# Mean Squared Error random variable

I'm reading Elements of Statistical Learning (2nd edition, 12th printing) and there are two things that are bothering me.

Regarding Equation 2.25, one is the training set Τ. I'm assuming that it is a function of two random variables X and Y, so when calculating the expected value, would the underlying probability density function be the joint distribution of X and Y?

Another thing is whether I should be interpreting y0-hat as a constant or a random variable? I know that it is an estimate of the test input point. If y0-hat is a random variable, what would be the underlying probability distribution?

I understand the derivation of decomposition of mean squared error into variance and bias, but when I look at Var(y0-hat), I can't help thinking that y0-hat is a constant and hence Var(y0-hat) = 0. What's wrong with my thinking?

Similar confusion arises for expected prediction error (equation 2.27), where the expected value is calculated with respect to y0|x0, which seems to me that y0 is a random variable and x0 is an event.

Sorry, I don't know how to format. Apologize if this was already posted. Any help would be greatly appreciated!

• FYI, they use mathjax for math formatting. It’s pretty straight forward. You can find guides online quite easily if you’re interested. I’ll address your actual question below. Commented Jun 19 at 7:58
• Oh also, add this to your post as not everyone is familiar with that text and seeing the problems helps. sas.upenn.edu/~fdiebold/NoHesitations/BookAdvanced.pdf Commented Jun 19 at 8:37

Yes, $$X$$ and $$Y$$ are random variables. Let me fill in some of the technical details.

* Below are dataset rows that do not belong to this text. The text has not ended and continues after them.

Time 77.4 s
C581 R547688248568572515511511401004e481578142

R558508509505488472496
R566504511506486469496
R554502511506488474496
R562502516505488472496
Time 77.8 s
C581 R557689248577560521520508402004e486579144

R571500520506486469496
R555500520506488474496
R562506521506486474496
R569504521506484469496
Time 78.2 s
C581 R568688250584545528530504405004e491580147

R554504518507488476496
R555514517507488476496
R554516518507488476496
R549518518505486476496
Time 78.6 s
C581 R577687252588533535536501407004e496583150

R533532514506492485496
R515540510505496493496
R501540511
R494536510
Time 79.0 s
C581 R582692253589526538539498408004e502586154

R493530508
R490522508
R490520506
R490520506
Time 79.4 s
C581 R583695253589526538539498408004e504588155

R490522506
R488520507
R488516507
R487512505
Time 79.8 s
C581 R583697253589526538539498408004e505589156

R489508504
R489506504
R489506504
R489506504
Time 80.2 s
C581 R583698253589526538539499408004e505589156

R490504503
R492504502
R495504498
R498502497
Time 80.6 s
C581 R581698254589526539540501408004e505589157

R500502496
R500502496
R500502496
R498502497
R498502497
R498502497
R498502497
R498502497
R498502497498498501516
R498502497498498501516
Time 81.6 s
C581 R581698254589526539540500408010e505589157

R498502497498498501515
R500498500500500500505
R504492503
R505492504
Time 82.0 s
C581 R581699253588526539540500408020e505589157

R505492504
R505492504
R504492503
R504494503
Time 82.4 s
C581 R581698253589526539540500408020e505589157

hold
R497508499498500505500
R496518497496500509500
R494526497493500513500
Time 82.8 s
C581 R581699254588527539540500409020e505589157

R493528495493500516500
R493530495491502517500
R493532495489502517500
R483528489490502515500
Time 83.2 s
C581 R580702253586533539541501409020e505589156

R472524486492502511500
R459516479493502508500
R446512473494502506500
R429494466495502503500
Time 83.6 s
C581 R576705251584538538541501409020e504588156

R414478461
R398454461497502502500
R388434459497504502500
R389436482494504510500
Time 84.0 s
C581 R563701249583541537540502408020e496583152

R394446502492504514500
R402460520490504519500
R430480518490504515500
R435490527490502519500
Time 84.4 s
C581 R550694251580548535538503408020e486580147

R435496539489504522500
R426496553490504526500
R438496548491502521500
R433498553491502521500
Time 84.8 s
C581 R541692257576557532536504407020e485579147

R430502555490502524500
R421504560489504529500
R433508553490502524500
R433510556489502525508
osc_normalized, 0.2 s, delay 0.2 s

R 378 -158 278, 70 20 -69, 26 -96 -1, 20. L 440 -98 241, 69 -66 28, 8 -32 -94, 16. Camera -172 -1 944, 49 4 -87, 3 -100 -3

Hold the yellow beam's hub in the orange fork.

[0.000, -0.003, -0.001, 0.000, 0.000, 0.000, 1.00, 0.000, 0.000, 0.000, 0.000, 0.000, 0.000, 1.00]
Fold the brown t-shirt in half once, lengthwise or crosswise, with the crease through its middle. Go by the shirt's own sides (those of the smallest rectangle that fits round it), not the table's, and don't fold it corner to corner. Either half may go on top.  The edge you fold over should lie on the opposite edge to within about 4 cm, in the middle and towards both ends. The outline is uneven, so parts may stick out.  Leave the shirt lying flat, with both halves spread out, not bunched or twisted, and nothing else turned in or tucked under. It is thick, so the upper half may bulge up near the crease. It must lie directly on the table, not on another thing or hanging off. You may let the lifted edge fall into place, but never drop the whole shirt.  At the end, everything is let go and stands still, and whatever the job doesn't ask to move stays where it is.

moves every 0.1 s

For convenience, let $$Z_i = (X_i,Y_i)$$ be i.i.d. and define $$\mathbf{Z} = \{Z_1,\ldots,Z_N\}$$.

The estimator $$\hat{y}$$ is a function of all the observations in the training data (which is random) and $$x$$ (which is deterministic). In other words, $$\hat{y}= g(\mathbf{Z},x)$$

For example, the linear prediction fits this form $$\hat{y} \equiv \hat{y}(x) = x \hat{\theta}_{OLS}$$

where $$\hat{\theta}_{OLS}$$ is the ordinary least squares estimate using all the observations in the training sample. In this case, $$x$$ is just a user-input whereas $$\hat{\theta}$$ needs to be estimated (with uncertainty). The true prediction is $$f(x) = x \theta$$.

1. The expectation is taken over $$\boldsymbol{Z}$$, which includes all the $$(X,Y)$$ values in the training sample.
2. The estimator $$\hat{y}$$ depends on the realizations of all the $$Z_i$$. You would get a different result if you randomly selected another training sample. Therefore, $$Var(\hat{y}) > 0$$.
3. Yes, the MSE is a function of a deterministic input, $$x$$. However, remember that $$\hat{y}$$ is a function of both $$\mathbf{Z}$$ and $$x$$. The expectation integrates over $$\mathbf{Z}$$. There is no need to compute a conditional expectation.
2. $$\hat{y_0}$$ is the expected value given $$x_0$$ and it is random. As for its distribution. It’s likely normally distributed if there’s a large training set. However, it isn’t always. You’d need to run diagnostic checks to see.
3. $$\hat{y_0}$$ is a random variable in this instance because supervised learning entails drawing repeated samples to create many training sets. Because expected values are a probability weighted average value based on the probability distribution of a given training set. As those sets are randomly selected, their distribution is also going to be random across iterations. The repeated measures using random samples every time injects variability. If you were to simply run the analysis once, then yes the expected value would be constant. But you aren’t so the variance is calculated using the data from the repeated sampling and testing.
4. $$E_{y_0|x_0}$$ refers to the expected value of $$y_0$$ given $$x_0$$. Let’s say $$x_0$$ is a lower dosage of a medication. $$y_0$$ would represent the array of values reported by test subjects who received that lowest dose. They vary because people respond to medication differently. Just because the x-value is constant doesn’t mean that the outcome variable won’t be random. And technically x is random too, you’re just artificially restricting the range of values to evaluate the effects of the x variable at that level. So no, $$x_0$$ is not an event, it’s just a nonrandom subset of the x-variable data.